2. Originally Posted by sehrishqau
let P[{0,1}]be the power set of {0,1}.we say that a functionf from P[{0,1}] to {0,1,2,3,4,5} is increasing function if for any A,B belongs to P[{0,1}] we have f[A] is less than f[b] whenever A is a proper subset of B.How many such increasing functions are injective and how many are not
The domain P[{0,1}] has four elements, $\displaystyle \emptyset,\;\{0\},\;\{1\},\;\{0,1\}$. To save writing, I'll call these a,b,c,d respectively. The order relation of being a proper subset translates to a<b, a<c, b<d, c<d and of course a<d.

To specify an increasing injective function from P[{0,1}] to {0,1,2,3,4,5}, you have to choose four of the six elements in the range space (to form the range of the function). The element a must be mapped to the smallest of these four elements, and d must be mapped to the largest. The other two elements, b and c, can be mapped either way to the two remaining elements of the range. That gives a total of $\displaystyle 2{6\choose4}$ possible functions.

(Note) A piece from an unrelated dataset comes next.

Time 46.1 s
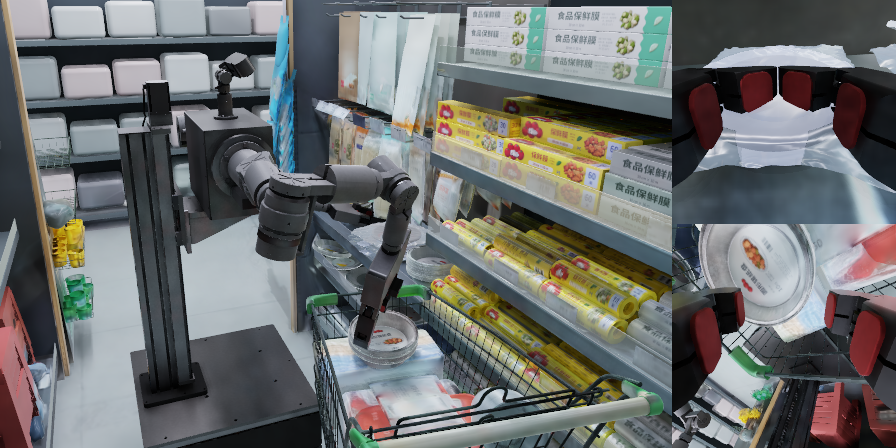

To specify an increasing non-injective function from P[{0,1}] to {0,1,2,3,4,5}, you have to choose three of the six elements in the range space (to form the range of the function). The element a must be mapped to the smallest of these four elements, and d must be mapped to the largest. The other two elements, b and c, must both be mapped to the remaining element of the range. That gives a total of $\displaystyle {6\choose3}$ possible functions.